Amherst, MA — Has Emily Dickinson been the victim of a grand literary negligence? A local hobbiest in Dickinsonian studies is claiming that poem #754 “My Life had stood — A Loaded Gun –” has been misquoted in the literary record for eighty-seven years due in part to a loss of freely available laudanum in pre-war London.
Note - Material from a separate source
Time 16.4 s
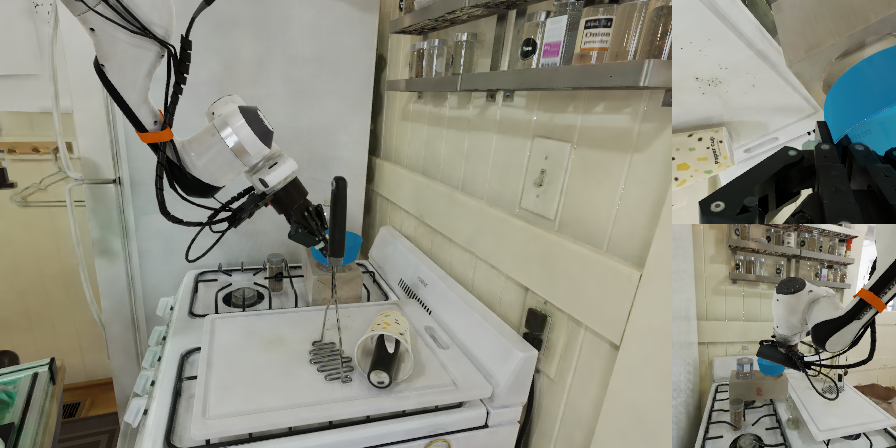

“Look at the poet’s original manuscript,” squealed 0.001% famous artist Theo Fadel through a megaphone outside the Emily Dickinson Museum while waving a facsimile of the poet’s original draft. “It’s My LIVE! Come on! Quit saying It’s My LIFE, which is a Bon Jovi song — Doesn’t anyone know the difference?” Ms. Fadel acknowledges that a real academic may have already noticed, somewhere, but being an amatuer herself, how should she know? She does know that no one has come around to fix her books.
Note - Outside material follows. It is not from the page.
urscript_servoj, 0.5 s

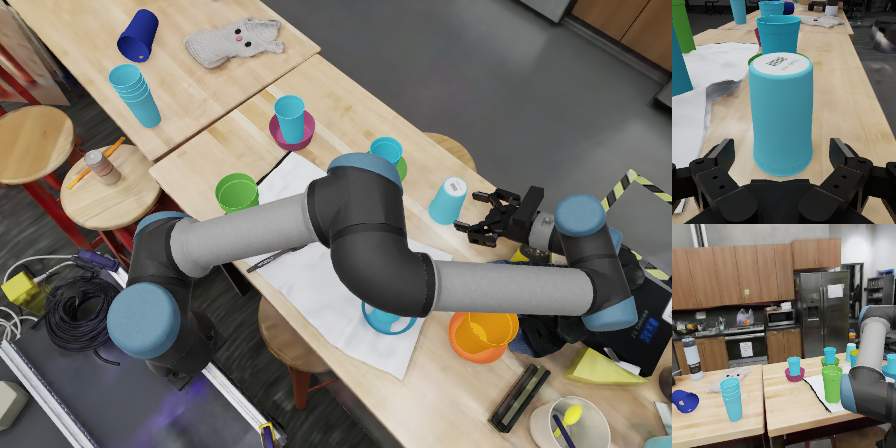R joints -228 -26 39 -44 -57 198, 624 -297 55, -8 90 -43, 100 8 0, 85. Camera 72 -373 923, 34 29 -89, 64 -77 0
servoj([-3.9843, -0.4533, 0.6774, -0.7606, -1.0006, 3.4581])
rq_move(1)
The original manuscript actually does say “Live” and not “Life.” The word live was exchangeable with the word life, archaically. A docent edging his head from a museum shop window suggested to Ms. Fadel that the original editor of 1929 believed she had tweaked the poem into modern English. Throwing a handful of hemlock cones the amateur scholar snapped through her megaphone, “How do you people get these jobs? Emily Dickinson IS modern English. What’s to tweak?”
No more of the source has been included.